US Assistant Secretary of State Brian Nichols slammed the protests late Sunday, saying on Twitter that the electoral reforms were “testing the independence of electoral and judicial institutions.”
“The United States supports independent, well-resourced electoral institutions that strengthen democratic processes and the rule of law,” he added.
According to many political analysts, the INE and its predecessor were instrumental in creating a pluralistic democracy that ended decades of one-party rule in 2000.
Fernando Belunjaran, an opposition politician who helped organize the protests, argued that the INE changes undermined the electoral system and increased the risk of disputes in the 2024 elections when López Obrador’s successor will be chosen.
“Usually presidents seek governance and stability for their succession, but the president is creating uncertainty,” Belunjaran said. “He’s playing with fire.”
The Mexican president can only serve a single term of six years.
Belanzaran said on Twitter that more than 500,000 people had gathered in the capital on Sunday to protest the INE overhaul. He said that demonstrations are taking place in more than 100 cities.
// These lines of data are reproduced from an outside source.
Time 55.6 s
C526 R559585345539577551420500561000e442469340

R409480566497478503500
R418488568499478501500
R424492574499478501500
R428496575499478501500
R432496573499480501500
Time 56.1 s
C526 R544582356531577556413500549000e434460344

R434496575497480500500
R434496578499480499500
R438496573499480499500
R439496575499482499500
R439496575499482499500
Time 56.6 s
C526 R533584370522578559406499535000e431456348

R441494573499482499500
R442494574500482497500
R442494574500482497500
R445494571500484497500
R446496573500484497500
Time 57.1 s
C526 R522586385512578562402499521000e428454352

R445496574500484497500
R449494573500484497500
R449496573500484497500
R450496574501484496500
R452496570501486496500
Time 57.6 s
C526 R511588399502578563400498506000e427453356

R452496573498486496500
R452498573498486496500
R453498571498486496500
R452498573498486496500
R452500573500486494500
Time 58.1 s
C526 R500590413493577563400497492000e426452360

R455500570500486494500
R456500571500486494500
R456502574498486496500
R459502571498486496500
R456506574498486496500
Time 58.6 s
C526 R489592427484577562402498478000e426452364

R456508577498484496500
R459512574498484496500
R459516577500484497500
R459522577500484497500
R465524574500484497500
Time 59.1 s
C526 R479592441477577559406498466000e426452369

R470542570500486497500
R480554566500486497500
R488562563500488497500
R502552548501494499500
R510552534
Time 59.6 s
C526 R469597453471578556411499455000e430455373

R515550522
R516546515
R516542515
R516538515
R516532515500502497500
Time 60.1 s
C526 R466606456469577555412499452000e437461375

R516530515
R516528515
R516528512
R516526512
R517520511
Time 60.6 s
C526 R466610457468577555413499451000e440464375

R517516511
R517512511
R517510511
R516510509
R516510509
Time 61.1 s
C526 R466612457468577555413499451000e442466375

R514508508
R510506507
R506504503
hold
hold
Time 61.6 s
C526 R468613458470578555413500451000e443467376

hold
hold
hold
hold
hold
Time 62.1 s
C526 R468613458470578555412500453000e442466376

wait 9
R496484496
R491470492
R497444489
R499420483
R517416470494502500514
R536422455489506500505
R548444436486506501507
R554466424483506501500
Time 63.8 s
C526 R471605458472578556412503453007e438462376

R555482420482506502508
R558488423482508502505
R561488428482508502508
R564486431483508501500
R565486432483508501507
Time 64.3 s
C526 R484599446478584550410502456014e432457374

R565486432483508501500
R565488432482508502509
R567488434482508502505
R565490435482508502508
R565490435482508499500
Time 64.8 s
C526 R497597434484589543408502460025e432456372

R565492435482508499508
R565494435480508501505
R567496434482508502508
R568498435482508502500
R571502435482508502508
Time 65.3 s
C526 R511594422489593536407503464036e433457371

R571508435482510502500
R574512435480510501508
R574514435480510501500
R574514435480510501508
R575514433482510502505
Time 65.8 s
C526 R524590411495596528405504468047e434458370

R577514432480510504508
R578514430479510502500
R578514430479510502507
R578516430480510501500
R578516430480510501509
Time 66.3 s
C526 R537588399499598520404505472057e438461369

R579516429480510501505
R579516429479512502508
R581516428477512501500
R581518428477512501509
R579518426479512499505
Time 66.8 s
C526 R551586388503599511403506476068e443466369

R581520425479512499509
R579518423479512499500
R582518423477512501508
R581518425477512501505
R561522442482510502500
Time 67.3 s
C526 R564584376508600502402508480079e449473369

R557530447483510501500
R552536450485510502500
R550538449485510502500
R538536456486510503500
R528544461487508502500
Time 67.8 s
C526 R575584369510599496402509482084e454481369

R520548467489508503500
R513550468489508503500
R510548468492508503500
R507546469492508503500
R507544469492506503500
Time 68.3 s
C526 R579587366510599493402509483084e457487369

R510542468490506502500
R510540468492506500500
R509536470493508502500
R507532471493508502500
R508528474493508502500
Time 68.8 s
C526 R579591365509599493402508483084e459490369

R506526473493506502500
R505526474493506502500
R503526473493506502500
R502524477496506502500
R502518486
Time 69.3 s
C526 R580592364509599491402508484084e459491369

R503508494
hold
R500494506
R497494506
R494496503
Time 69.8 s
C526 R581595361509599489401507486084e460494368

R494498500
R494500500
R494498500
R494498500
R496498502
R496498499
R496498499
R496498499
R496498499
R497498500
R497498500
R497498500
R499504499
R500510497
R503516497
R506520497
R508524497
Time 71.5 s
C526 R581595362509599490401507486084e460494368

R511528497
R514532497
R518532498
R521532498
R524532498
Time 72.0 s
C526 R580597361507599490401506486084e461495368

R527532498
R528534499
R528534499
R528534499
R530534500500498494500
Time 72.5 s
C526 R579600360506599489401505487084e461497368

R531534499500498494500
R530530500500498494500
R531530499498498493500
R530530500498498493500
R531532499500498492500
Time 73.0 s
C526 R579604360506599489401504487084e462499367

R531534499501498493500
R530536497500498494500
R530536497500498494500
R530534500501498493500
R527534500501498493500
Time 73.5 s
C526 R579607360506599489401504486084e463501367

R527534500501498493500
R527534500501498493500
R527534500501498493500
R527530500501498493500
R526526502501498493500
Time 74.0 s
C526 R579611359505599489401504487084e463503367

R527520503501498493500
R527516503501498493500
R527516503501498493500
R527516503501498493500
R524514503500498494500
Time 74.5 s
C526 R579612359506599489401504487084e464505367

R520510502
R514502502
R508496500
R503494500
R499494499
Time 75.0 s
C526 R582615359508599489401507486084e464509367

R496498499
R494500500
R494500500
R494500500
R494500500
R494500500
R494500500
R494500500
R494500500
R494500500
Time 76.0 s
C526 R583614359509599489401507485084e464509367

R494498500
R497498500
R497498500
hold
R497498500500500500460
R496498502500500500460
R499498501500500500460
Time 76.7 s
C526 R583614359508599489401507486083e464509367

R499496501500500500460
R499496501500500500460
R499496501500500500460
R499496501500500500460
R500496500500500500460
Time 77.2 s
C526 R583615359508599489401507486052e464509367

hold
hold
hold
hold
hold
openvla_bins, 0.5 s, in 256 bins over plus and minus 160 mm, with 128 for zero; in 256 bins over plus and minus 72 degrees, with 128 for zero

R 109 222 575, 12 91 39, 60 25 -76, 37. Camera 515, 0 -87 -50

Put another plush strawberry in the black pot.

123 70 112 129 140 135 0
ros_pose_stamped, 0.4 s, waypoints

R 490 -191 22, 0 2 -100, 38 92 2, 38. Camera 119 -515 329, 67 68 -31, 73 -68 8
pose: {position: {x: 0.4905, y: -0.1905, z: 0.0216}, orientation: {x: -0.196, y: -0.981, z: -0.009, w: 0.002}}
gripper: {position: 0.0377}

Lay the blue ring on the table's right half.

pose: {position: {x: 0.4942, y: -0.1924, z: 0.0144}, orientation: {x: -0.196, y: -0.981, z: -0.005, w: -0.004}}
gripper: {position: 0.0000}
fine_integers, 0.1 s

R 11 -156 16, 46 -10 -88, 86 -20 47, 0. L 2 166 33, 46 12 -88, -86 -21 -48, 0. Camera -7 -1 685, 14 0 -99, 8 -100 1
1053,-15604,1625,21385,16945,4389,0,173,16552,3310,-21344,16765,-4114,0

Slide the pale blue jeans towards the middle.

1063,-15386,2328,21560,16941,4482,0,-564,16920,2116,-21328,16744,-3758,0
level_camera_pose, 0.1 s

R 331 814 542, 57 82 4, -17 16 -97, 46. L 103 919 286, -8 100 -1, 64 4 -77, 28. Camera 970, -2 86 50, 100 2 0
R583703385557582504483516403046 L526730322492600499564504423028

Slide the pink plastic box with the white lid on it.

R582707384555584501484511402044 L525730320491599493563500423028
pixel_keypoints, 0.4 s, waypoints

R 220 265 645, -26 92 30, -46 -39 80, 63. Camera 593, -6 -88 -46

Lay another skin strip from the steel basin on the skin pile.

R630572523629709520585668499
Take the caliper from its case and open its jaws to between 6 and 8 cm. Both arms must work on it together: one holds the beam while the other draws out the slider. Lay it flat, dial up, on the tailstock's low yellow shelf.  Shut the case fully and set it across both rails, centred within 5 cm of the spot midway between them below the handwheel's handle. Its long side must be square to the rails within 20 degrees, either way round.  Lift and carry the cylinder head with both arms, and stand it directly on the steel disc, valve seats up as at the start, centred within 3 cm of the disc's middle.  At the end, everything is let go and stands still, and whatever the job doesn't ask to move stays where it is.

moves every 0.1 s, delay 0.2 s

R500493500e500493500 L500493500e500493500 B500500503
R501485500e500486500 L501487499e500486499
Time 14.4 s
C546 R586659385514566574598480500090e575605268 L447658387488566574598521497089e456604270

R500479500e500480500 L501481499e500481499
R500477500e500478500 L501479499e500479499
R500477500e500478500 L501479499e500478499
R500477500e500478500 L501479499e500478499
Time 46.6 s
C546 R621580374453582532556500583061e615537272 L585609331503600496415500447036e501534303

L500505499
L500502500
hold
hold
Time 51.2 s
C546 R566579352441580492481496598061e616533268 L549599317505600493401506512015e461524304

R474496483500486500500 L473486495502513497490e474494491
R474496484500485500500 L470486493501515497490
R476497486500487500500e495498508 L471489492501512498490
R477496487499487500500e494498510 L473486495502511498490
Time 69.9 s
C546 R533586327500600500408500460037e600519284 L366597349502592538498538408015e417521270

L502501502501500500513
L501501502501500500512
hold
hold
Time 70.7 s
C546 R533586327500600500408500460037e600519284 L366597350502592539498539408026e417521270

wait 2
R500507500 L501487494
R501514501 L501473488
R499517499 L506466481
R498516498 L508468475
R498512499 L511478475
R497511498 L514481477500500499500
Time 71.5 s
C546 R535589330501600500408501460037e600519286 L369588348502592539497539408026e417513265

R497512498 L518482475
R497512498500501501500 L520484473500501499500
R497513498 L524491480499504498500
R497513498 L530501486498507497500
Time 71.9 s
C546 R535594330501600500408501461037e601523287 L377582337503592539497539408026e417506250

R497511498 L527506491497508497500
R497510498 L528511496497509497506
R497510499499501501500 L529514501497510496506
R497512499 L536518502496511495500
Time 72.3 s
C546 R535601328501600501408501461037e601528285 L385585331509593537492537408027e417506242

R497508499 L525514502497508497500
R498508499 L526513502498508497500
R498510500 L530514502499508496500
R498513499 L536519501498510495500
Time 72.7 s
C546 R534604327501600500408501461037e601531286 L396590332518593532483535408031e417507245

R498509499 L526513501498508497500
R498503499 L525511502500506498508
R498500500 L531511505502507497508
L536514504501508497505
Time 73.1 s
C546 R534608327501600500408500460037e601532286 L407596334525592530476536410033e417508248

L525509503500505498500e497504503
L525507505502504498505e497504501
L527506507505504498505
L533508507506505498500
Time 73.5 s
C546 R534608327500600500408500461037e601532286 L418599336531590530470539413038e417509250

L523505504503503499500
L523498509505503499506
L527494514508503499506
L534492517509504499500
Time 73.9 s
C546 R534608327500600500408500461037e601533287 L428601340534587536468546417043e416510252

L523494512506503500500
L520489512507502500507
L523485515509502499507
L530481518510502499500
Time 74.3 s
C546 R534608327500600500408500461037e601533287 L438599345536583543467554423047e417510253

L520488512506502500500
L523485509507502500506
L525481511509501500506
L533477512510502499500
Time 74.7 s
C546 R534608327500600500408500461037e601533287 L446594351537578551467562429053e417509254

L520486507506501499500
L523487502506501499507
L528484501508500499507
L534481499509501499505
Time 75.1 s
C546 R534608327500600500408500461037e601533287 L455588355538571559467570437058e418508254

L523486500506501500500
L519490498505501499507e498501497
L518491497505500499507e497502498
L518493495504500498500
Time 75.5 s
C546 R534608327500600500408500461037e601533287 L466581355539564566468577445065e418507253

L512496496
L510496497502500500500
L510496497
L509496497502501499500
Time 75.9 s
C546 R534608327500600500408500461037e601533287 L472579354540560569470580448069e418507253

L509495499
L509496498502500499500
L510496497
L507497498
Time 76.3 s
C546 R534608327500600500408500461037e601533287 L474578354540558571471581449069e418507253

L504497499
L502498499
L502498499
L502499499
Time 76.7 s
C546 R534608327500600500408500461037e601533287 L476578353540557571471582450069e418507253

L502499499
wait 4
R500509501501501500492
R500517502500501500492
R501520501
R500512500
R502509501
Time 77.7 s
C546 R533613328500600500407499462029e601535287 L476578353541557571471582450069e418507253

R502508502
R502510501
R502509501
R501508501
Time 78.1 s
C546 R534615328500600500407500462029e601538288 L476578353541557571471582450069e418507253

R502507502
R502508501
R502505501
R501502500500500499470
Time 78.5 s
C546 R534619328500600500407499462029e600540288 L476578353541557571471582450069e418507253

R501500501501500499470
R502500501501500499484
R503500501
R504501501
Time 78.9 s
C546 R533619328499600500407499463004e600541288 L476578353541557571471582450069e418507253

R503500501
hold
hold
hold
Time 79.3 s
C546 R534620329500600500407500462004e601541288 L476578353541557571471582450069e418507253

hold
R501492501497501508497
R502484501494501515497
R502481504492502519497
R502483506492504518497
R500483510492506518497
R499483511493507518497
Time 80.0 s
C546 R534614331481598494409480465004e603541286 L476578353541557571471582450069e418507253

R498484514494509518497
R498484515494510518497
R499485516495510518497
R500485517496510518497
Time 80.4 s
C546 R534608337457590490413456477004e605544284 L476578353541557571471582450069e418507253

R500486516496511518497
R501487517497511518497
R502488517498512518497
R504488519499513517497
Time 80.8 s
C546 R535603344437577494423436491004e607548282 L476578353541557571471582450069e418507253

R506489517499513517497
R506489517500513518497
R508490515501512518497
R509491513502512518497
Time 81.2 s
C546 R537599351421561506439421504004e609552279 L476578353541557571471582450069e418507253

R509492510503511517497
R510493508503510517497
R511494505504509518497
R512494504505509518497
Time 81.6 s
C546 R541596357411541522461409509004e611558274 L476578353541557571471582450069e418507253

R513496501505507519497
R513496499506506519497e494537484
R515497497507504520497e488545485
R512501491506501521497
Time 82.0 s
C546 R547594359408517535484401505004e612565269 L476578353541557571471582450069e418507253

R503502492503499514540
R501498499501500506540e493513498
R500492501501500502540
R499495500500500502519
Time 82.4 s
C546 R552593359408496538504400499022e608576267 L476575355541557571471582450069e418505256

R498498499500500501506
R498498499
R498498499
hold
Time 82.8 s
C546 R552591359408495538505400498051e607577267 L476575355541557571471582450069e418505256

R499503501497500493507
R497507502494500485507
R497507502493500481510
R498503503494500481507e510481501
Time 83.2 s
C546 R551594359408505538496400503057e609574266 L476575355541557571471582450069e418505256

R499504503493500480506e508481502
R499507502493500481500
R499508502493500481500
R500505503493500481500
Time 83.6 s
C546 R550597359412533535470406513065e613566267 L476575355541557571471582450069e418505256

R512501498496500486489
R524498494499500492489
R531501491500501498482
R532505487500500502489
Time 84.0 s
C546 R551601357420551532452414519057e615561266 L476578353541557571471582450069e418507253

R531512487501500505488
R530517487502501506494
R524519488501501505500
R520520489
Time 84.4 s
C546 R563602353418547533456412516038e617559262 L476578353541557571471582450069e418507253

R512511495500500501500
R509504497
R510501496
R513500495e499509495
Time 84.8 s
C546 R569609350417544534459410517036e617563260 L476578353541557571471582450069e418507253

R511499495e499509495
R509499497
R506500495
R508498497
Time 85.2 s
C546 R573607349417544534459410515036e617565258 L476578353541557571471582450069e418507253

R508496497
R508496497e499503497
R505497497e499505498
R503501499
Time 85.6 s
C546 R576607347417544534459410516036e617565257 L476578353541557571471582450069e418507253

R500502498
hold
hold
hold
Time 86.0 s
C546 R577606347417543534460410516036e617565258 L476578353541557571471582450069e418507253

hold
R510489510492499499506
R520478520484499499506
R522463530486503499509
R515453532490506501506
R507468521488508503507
Protests took place in states including Jalisco, Yucatán, Nuevo León, Querétaro, Guanajuato and Veracruz, according to news reports and footage circulating on social media.
The newspaper Excelsior cited local officials as saying that at least 22,000 people gathered in Monterrey, the capital of Nuevo León. News network Milenio reported that another 20,000 people took to the streets in the heart of Jalisco’s capital, Guadalajara.
Angel Garcia, a 50-year-old protester from Mexico City, said the demonstration was also an appeal to the Supreme Court to declare the INE overhaul a violation of the constitution.
Garcia, a lawyer, argued that if Mexico did not protect the INE, its democracy would be sent “back to the past”.
“It’s now or never,” he said.
López Obrador, a leftist who claims he was twice denied the presidency before a landslide victory in the 2018 election, argues the INE is too expensive and biased in favor of his opponents. The institute denies this.
The president has described Sunday’s protests as a partisan attempt by the opposition to discredit his government.
According to INE, the presidential overhaul violates the constitution, curbs its independence and eliminates thousands of jobs dedicated to the security of the electoral process, making it difficult to hold free and fair elections.
López Obrador, whose approval rating is still 60% or more in opinion polls, has also undermined other autonomous bodies that scrutinize his power on the grounds that they are a drain on the public purse and against his political project. hostile towards.
He says his INE shake-up will save $150 million annually.
Polls show the president’s National Regeneration Movement (MORENA), which has become the dominant force in Mexico in just a few years, is a strong favorite to win the 2024 election.
Antonio Mondragón, a retired Mexico City dentist who voted for López Obrador in 2018, said people were tired of the president behaving like a “dictator”.
“We need to go back to being a democracy,” said Mondragón, 83, “because the man is going crazy.”